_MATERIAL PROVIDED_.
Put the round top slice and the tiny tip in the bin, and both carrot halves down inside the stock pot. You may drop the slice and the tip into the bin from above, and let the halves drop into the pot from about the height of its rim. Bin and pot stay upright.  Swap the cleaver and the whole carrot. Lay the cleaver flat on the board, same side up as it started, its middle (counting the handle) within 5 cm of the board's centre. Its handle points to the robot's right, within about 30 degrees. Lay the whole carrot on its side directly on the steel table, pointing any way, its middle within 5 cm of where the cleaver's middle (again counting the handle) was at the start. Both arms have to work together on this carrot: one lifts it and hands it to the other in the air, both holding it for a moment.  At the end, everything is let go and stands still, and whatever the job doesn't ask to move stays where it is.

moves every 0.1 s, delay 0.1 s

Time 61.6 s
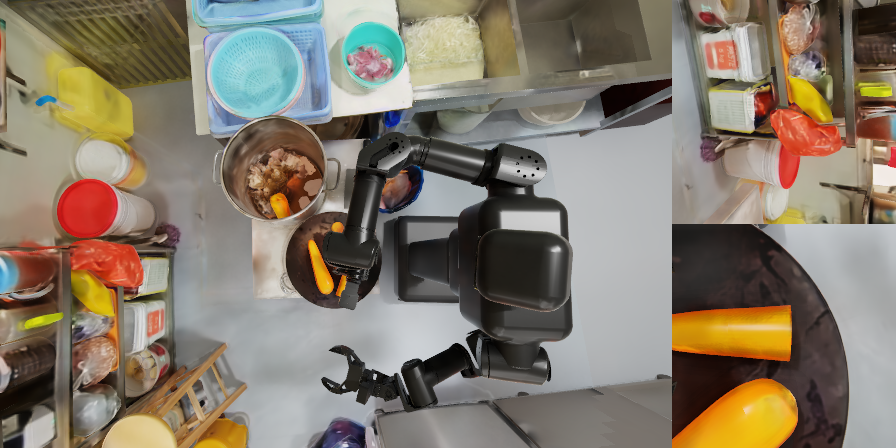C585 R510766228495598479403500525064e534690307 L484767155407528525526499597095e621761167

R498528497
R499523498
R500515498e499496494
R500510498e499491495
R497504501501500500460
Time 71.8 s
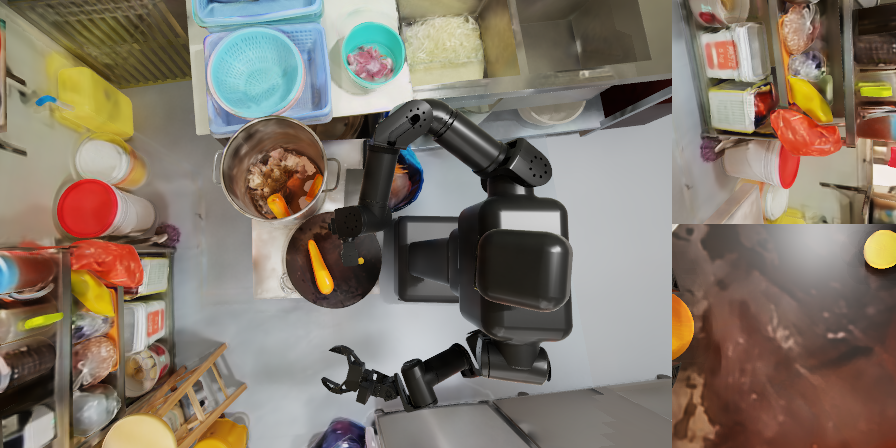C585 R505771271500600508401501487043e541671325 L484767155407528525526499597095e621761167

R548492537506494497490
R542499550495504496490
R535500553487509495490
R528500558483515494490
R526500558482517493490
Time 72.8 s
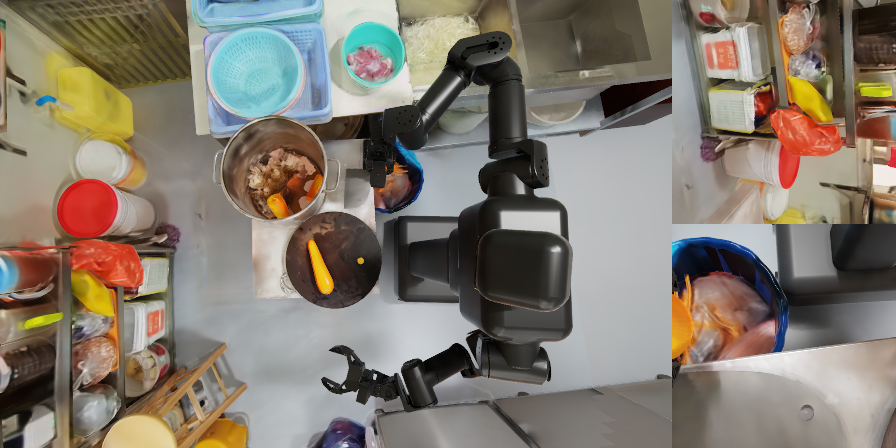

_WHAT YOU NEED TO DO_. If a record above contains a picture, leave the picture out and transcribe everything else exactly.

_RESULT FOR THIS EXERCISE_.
Put the round top slice and the tiny tip in the bin, and both carrot halves down inside the stock pot. You may drop the slice and the tip into the bin from above, and let the halves drop into the pot from about the height of its rim. Bin and pot stay upright.  Swap the cleaver and the whole carrot. Lay the cleaver flat on the board, same side up as it started, its middle (counting the handle) within 5 cm of the board's centre. Its handle points to the robot's right, within about 30 degrees. Lay the whole carrot on its side directly on the steel table, pointing any way, its middle within 5 cm of where the cleaver's middle (again counting the handle) was at the start. Both arms have to work together on this carrot: one lifts it and hands it to the other in the air, both holding it for a moment.  At the end, everything is let go and stands still, and whatever the job doesn't ask to move stays where it is.

moves every 0.1 s, delay 0.1 s

Time 61.6 s
C585 R510766228495598479403500525064e534690307 L484767155407528525526499597095e621761167

R498528497
R499523498
R500515498e499496494
R500510498e499491495
R497504501501500500460
Time 71.8 s
C585 R505771271500600508401501487043e541671325 L484767155407528525526499597095e621761167

R548492537506494497490
R542499550495504496490
R535500553487509495490
R528500558483515494490
R526500558482517493490
Time 72.8 s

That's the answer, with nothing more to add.